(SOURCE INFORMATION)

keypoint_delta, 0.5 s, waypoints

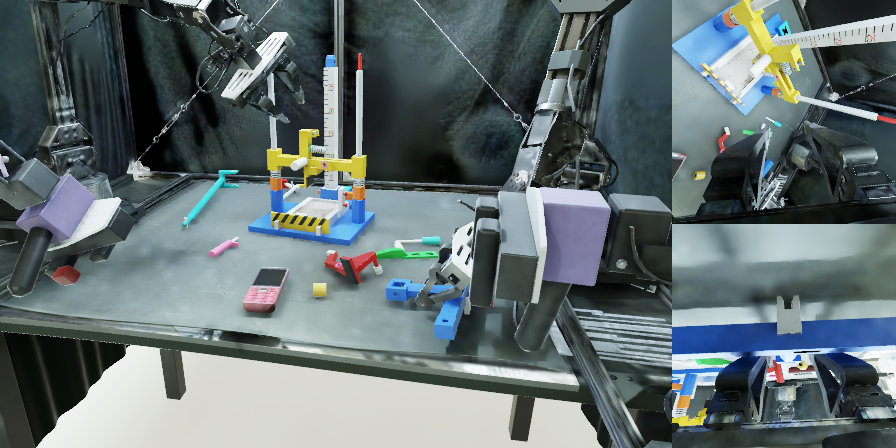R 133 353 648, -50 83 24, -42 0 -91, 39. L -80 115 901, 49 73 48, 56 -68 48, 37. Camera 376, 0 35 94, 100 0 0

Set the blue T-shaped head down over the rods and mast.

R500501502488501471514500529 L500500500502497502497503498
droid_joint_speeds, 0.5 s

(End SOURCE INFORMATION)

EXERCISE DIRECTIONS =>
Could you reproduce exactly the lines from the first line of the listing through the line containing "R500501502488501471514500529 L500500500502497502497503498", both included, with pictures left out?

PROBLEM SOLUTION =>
keypoint_delta, 0.5 s, waypoints

R 133 353 648, -50 83 24, -42 0 -91, 39. L -80 115 901, 49 73 48, 56 -68 48, 37. Camera 376, 0 35 94, 100 0 0

Set the blue T-shaped head down over the rods and mast.

R500501502488501471514500529 L500500500502497502497503498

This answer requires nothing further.